Correct Answer: Esters

Q4. How does acid catalysis accelerate carbonyl hydrolysis?

• By deprotonating water to form a stronger nucleophile
• By protonating the carbonyl oxygen, increasing electrophilicity of the carbonyl carbon
• By forming a covalent bond between buffer and substrate
• By irreversibly converting substrate into an inactive complex

Correct Answer: By protonating the carbonyl oxygen, increasing electrophilicity of the carbonyl carbon

Q5. In a log k versus pH profile, a slope of +1 generally indicates which catalytic mode?

• Specific acid catalysis
• Specific base catalysis
• General acid catalysis
• No catalytic involvement

Correct Answer: Specific base catalysis

Q6. The mechanism of base-catalyzed ester hydrolysis proceeds by which pathway?

• Radical chain reaction
• Bimolecular nucleophilic acyl substitution via a tetrahedral intermediate
• SN1-like carbocation formation at the alkyl side
• Concerted pericyclic rearrangement

Correct Answer: Bimolecular nucleophilic acyl substitution via a tetrahedral intermediate

Q7. Why are amides generally more resistant to hydrolysis than esters?

• Amides form stronger hydrogen bonds with water
• Resonance delocalization between the nitrogen lone pair and the carbonyl reduces carbonyl electrophilicity
• Amides have larger steric bulk around the carbonyl
• Amides cannot form tetrahedral intermediates

Correct Answer: Resonance delocalization between the nitrogen lone pair and the carbonyl reduces carbonyl electrophilicity

Q8. Under pseudo-first-order conditions, the half-life (t1/2) of hydrolysis is:

• Directly proportional to initial substrate concentration
• Independent of initial substrate concentration and equal to ln2/kobs
• Dependent on water concentration only
• Equal to the activation energy divided by temperature

Correct Answer: Independent of initial substrate concentration and equal to ln2/kobs

Q9. Which experimental observation indicates general acid-base catalysis rather than specific catalysis?

• Rate is independent of buffer concentration at constant pH
• Rate varies with buffer concentration at constant pH
• Rate changes only with ionic strength
• Rate depends solely on temperature

Correct Answer: Rate varies with buffer concentration at constant pH

Q10. What is neighboring group participation in hydrolysis?
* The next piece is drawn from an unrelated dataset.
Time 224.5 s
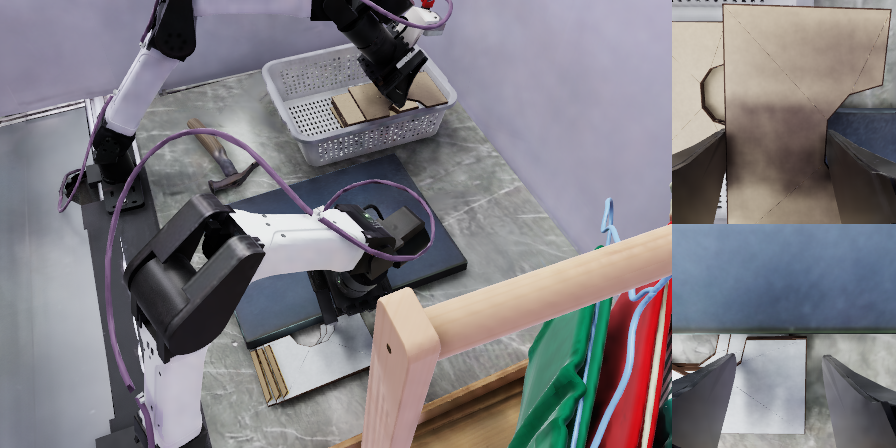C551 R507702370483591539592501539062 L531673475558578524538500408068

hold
• Solvent molecules forming micelles around the substrate
• An intramolecular nucleophile assisting formation of cyclic intermediates that accelerate hydrolysis
• Buffer ions neutralizing the substrate surface charge
• Hydrophobic interactions that slow water access

Correct Answer: An intramolecular nucleophile assisting formation of cyclic intermediates that accelerate hydrolysis

Q11. Which statement best describes ester prodrugs used in pharmaceutics?
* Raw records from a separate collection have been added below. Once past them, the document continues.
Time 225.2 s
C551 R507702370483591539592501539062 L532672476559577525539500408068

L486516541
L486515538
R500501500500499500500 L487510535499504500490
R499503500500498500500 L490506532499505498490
• They are designed to resist enzymatic hydrolysis indefinitely
• They are hydrolyzed by esterases in vivo to release the active parent drug
• They always convert to toxic metabolites on hydrolysis
• They only undergo acid-catalyzed hydrolysis in the stomach

Correct Answer: They are hydrolyzed by esterases in vivo to release the active parent drug

Q12. According to the Arrhenius equation, how does hydrolysis rate change with temperature?
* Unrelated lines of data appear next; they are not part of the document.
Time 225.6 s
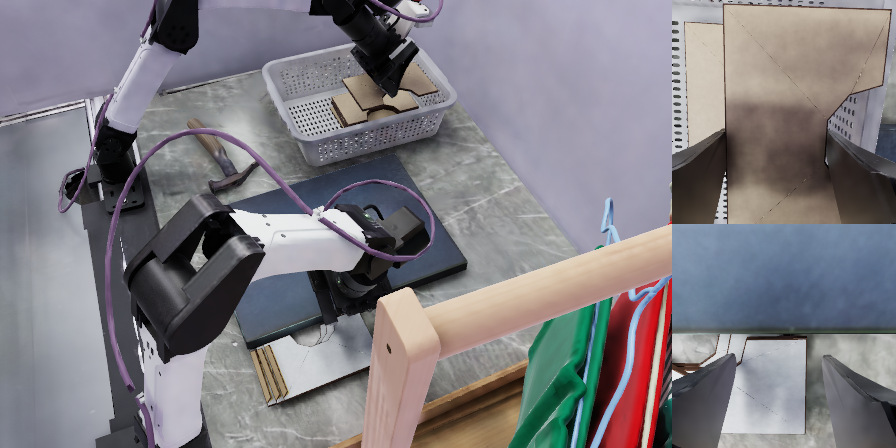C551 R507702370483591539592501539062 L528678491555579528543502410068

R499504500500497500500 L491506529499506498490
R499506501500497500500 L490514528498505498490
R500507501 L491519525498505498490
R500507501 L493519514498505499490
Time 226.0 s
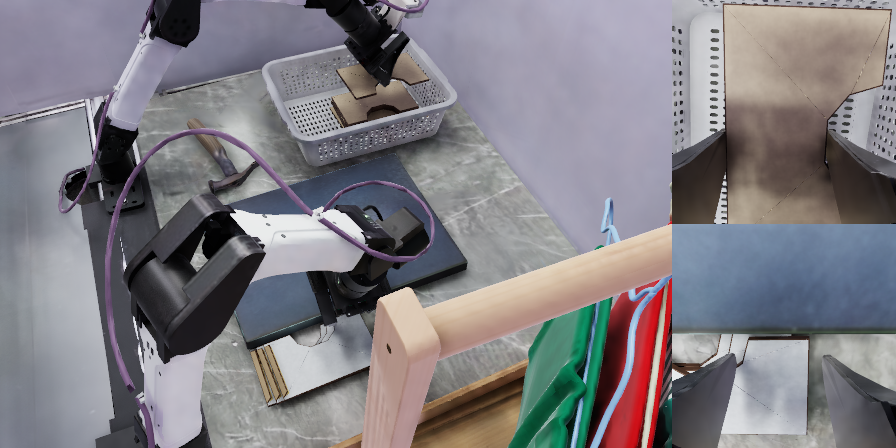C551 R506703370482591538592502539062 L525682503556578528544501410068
• Rate decreases linearly with temperature
• Rate increases exponentially with temperature; activation energy can be obtained from ln k versus 1/T
• Rate is independent of temperature if pH is constant
• Rate is inversely proportional to activation energy

Correct Answer: Rate increases exponentially with temperature; activation energy can be obtained from ln k versus 1/T

Q13. How does ionic strength commonly influence hydrolysis rates?

• Ionic strength never affects hydrolysis reactions
• Ionic strength affects rates when charged reactants or transition states are involved by screening electrostatic interactions
• Ionic strength only affects reactions in non-aqueous solvents
• Ionic strength increases solvent viscosity, which always stops hydrolysis

Correct Answer: Ionic strength affects rates when charged reactants or transition states are involved by screening electrostatic interactions

Q14. How can you experimentally demonstrate buffer catalysis of an ester hydrolysis?

• Measure rate at different pH values but constant buffer concentration
• Change buffer concentration at constant pH; a change in rate indicates buffer catalysis
• Keep all conditions constant and vary light exposure
• Only measure the reaction at extremely high temperature

Correct Answer: Change buffer concentration at constant pH; a change in rate indicates buffer catalysis

Q15. Which analytical technique is most commonly used to quantify hydrolysis and its products in drug stability studies?

• Polarimetry
• High-performance liquid chromatography (HPLC)
• Flame photometry
• Viscometry

Correct Answer: High-performance liquid chromatography (HPLC)

Q16. For formulation to enhance hydrolytic stability, which approach is commonly used?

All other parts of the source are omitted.